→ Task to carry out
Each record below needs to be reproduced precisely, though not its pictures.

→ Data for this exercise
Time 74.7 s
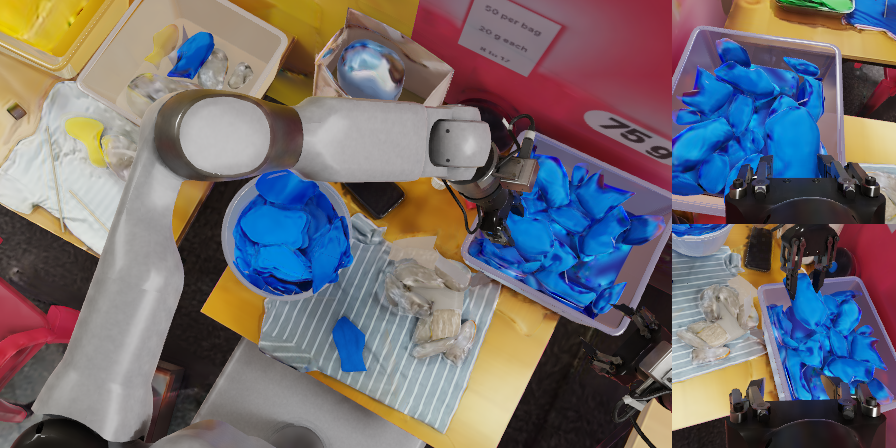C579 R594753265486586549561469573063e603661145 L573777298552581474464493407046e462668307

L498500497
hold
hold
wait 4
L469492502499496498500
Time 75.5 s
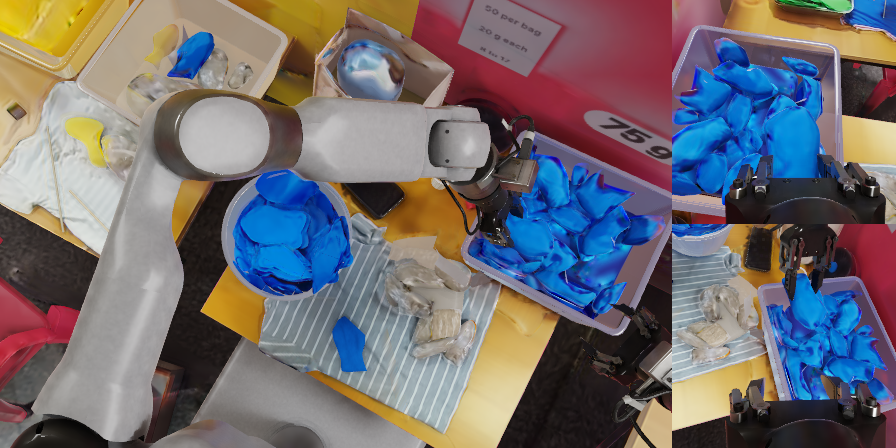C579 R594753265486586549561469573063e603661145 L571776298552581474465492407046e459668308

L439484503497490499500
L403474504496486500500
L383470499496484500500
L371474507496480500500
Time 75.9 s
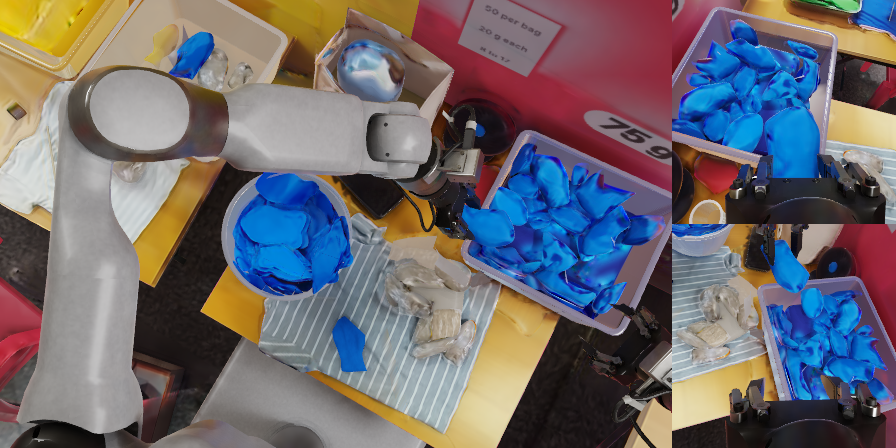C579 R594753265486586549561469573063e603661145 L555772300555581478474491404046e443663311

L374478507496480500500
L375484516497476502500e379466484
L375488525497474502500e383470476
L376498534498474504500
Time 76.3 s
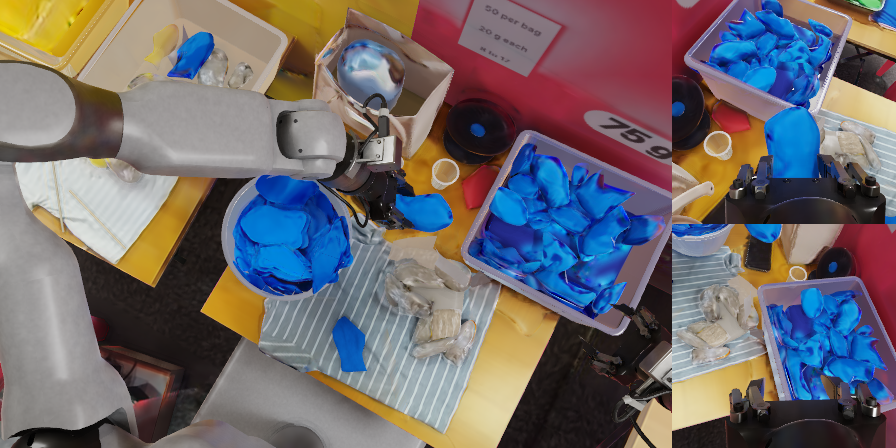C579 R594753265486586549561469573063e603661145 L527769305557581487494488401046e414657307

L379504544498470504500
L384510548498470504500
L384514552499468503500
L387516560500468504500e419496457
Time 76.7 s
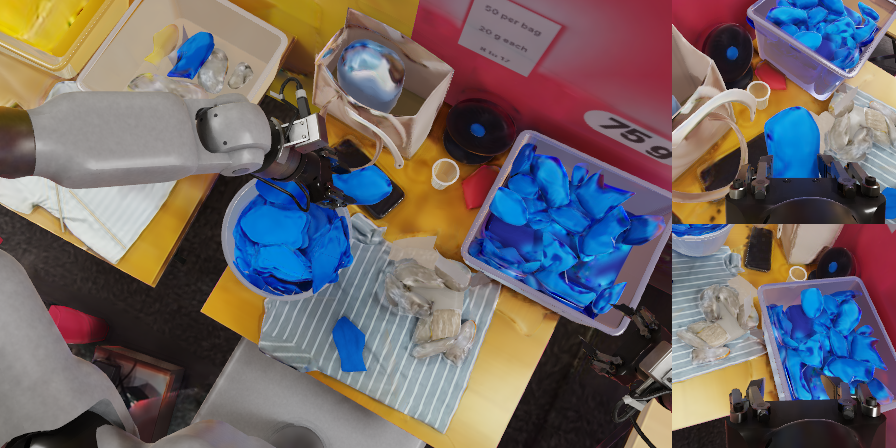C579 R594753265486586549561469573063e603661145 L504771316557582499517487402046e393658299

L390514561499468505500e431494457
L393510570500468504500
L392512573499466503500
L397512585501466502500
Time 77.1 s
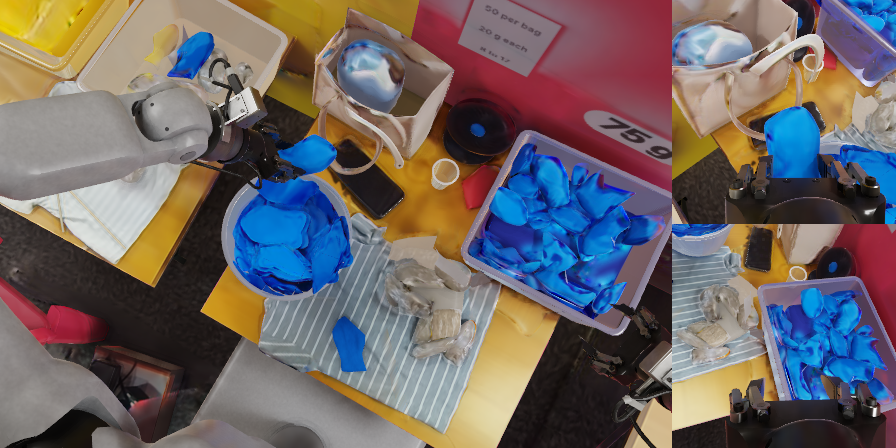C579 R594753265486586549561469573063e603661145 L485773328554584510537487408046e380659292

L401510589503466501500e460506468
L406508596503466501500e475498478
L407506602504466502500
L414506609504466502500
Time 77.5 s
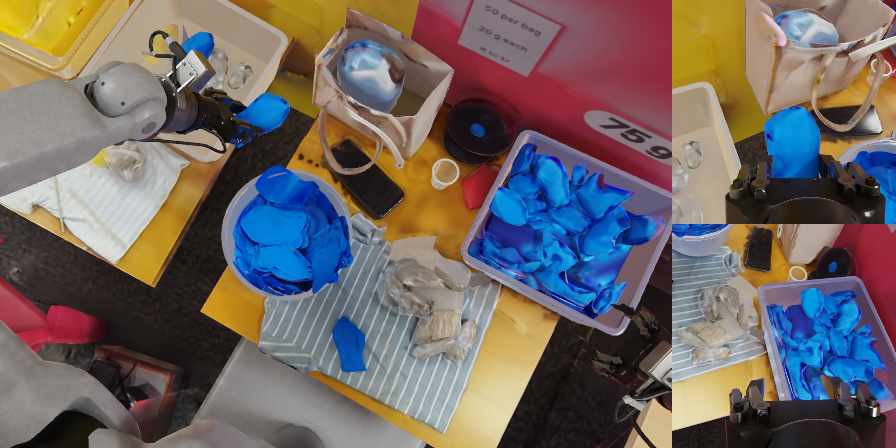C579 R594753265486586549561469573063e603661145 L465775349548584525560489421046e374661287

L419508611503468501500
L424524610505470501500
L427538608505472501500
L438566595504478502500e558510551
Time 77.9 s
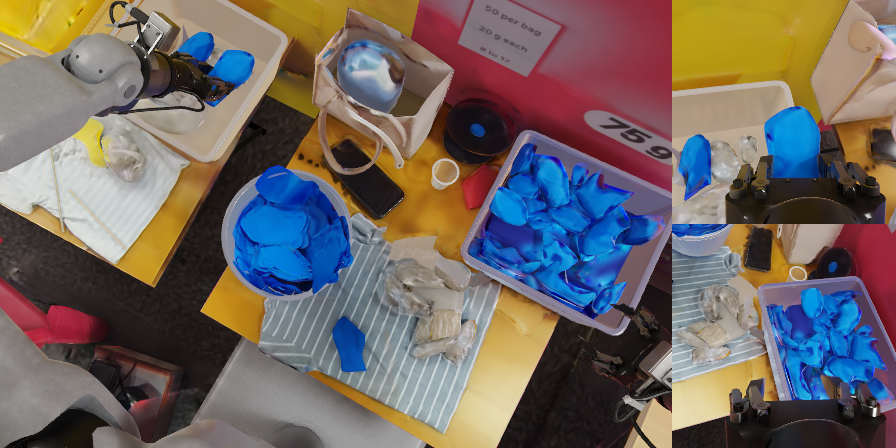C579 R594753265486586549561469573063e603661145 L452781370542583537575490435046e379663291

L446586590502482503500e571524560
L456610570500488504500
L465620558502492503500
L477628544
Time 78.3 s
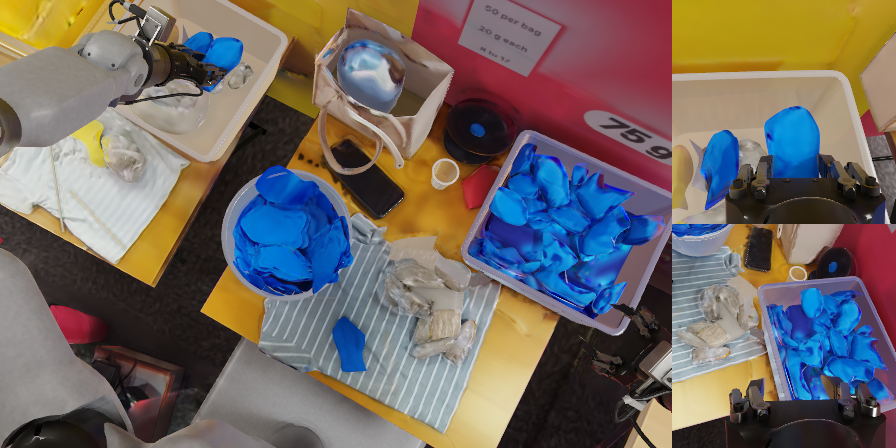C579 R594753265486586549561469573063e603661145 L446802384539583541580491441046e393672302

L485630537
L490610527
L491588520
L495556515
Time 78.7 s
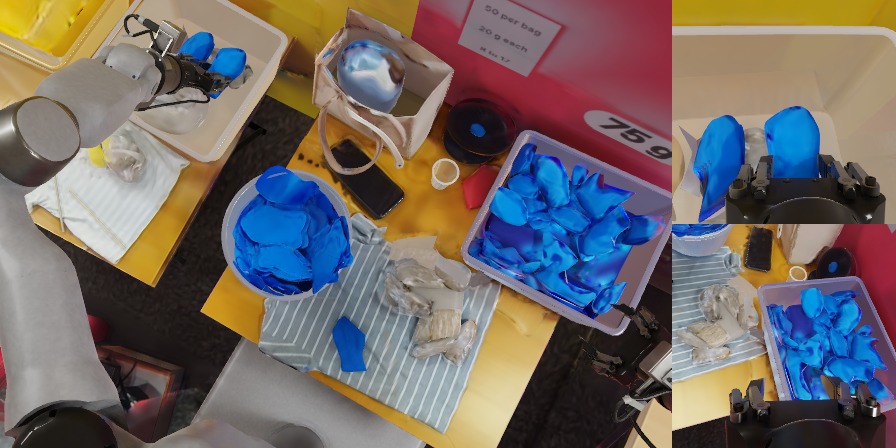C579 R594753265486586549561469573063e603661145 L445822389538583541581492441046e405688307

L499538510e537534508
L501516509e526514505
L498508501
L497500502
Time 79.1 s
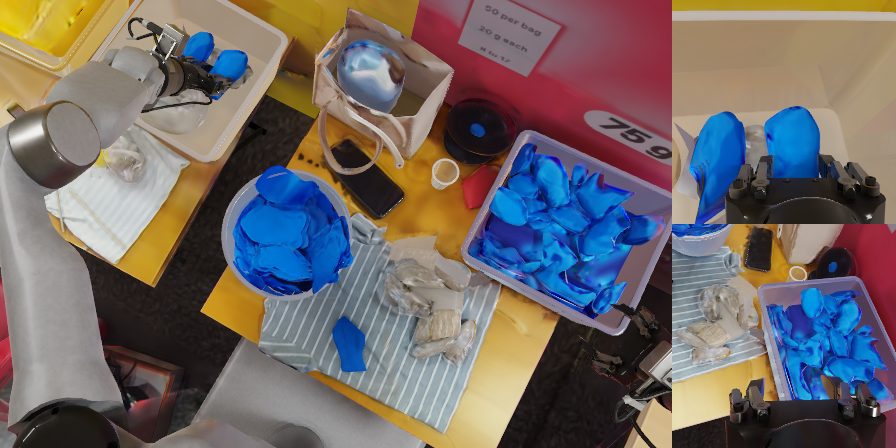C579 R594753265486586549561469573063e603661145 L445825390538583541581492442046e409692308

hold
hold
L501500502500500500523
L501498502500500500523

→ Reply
Time 74.7 s
C579 R594753265486586549561469573063e603661145 L573777298552581474464493407046e462668307

L498500497
hold
hold
wait 4
L469492502499496498500
Time 75.5 s
C579 R594753265486586549561469573063e603661145 L571776298552581474465492407046e459668308

L439484503497490499500
L403474504496486500500
L383470499496484500500
L371474507496480500500
Time 75.9 s
C579 R594753265486586549561469573063e603661145 L555772300555581478474491404046e443663311

L374478507496480500500
L375484516497476502500e379466484
L375488525497474502500e383470476
L376498534498474504500
Time 76.3 s
C579 R594753265486586549561469573063e603661145 L527769305557581487494488401046e414657307

L379504544498470504500
L384510548498470504500
L384514552499468503500
L387516560500468504500e419496457
Time 76.7 s
C579 R594753265486586549561469573063e603661145 L504771316557582499517487402046e393658299

L390514561499468505500e431494457
L393510570500468504500
L392512573499466503500
L397512585501466502500
Time 77.1 s
C579 R594753265486586549561469573063e603661145 L485773328554584510537487408046e380659292

L401510589503466501500e460506468
L406508596503466501500e475498478
L407506602504466502500
L414506609504466502500
Time 77.5 s
C579 R594753265486586549561469573063e603661145 L465775349548584525560489421046e374661287

L419508611503468501500
L424524610505470501500
L427538608505472501500
L438566595504478502500e558510551
Time 77.9 s
C579 R594753265486586549561469573063e603661145 L452781370542583537575490435046e379663291

L446586590502482503500e571524560
L456610570500488504500
L465620558502492503500
L477628544
Time 78.3 s
C579 R594753265486586549561469573063e603661145 L446802384539583541580491441046e393672302

L485630537
L490610527
L491588520
L495556515
Time 78.7 s
C579 R594753265486586549561469573063e603661145 L445822389538583541581492441046e405688307

L499538510e537534508
L501516509e526514505
L498508501
L497500502
Time 79.1 s
C579 R594753265486586549561469573063e603661145 L445825390538583541581492442046e409692308

hold
hold
L501500502500500500523
L501498502500500500523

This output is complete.